Successful HNW advisors typically have fewer than 100 clients and a high minimum-asset threshold, allowing them to deliver a personalized and high-quality experience.

But many HNW advisors go beyond assets in the clients they target. Similar to the advisor I profiled last week, who became the go-to advisor in her community for women going through million-dollar plus divorces, these advisors focus on a defined client profile. Every advisor has read articles describing the advantages of narrowing your focus:

  1. As a specialist, you’re able to develop expertise that lets you serve these clients in a way that generalist advisors can’t match;
  2. You’re able to establish credibility and narrow-cast your marketing to reach prospects more efficiently; and
  3. As you add more clients from within a community, your visibility grows, word-of-mouth kicks in and you become the safe choice for these clients

My conversations with advisors who’ve built HNW practices suggest that the decision to focus is the single most important ingredient in their success. And this isn’t just true of advisors – Michael Porter of the Harvard Business School, considered today’s leading thinker on strategy, says that successful businesses aim to be different from competitors, rather than trying to be better. In other words, they focus on being specialists rather than generalists.
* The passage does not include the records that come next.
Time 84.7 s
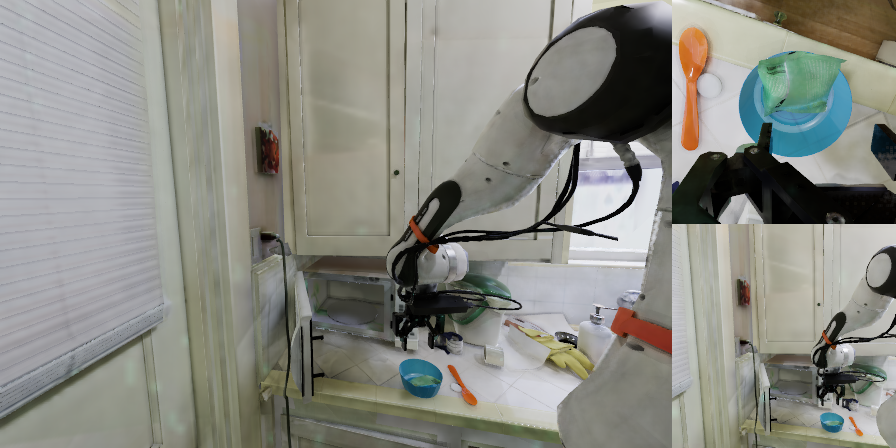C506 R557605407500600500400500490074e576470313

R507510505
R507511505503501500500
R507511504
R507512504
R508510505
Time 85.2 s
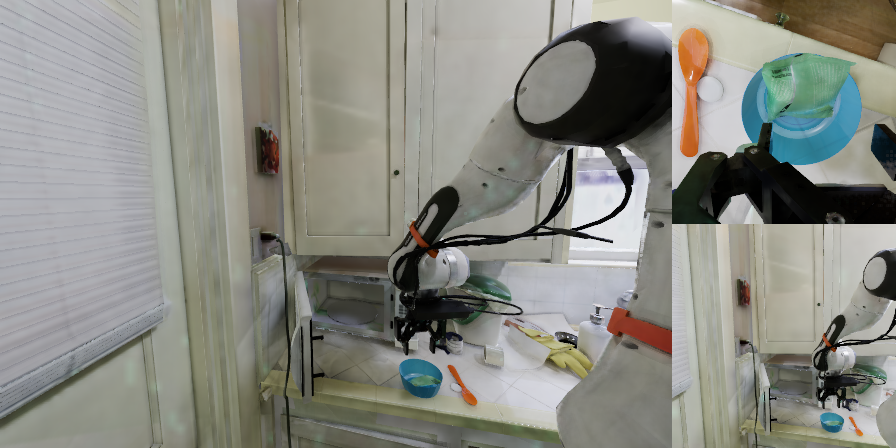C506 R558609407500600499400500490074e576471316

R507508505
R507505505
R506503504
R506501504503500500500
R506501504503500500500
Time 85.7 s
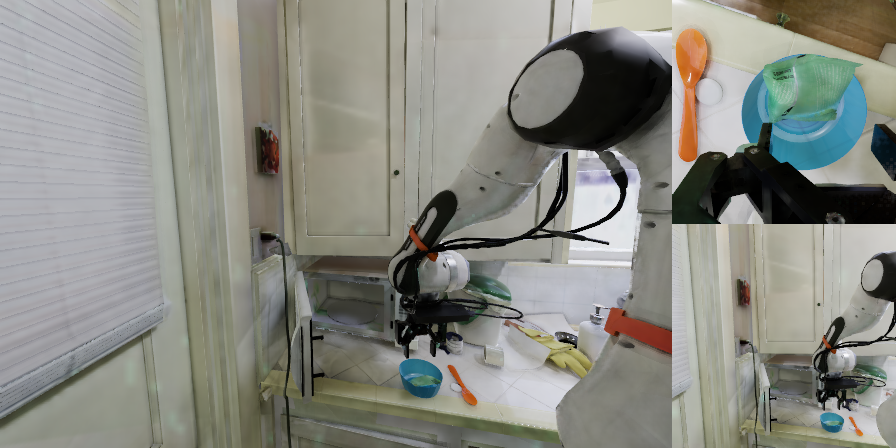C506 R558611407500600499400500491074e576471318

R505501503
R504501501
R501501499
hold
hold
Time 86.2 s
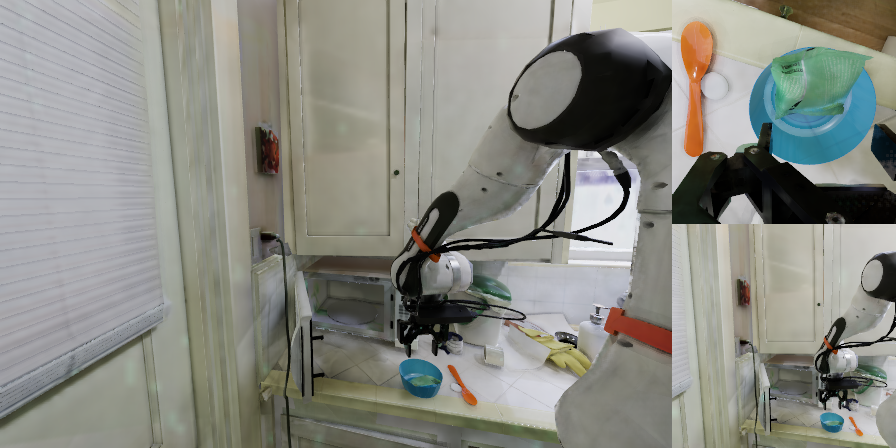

So why then do most businesses still operate as generalists? Porter believes that these businesses make the mistake of concentrating on what they’re giving up rather than what they’re gaining from a specialist focus. One starting point is to identify two or three clients in your book who fit a profile upon which you’d like to focus. That’s how one advisor started with a single client who owned an auto dealership and turned it into a niche that now consists of 15 multi-million dollar clients representing over half of his practice.

You can read more about Porter’s views here. And for more about transitioning to a specialist focus, you can read about why specialists earn twice as much as generalists and becoming the safe choice for target clients.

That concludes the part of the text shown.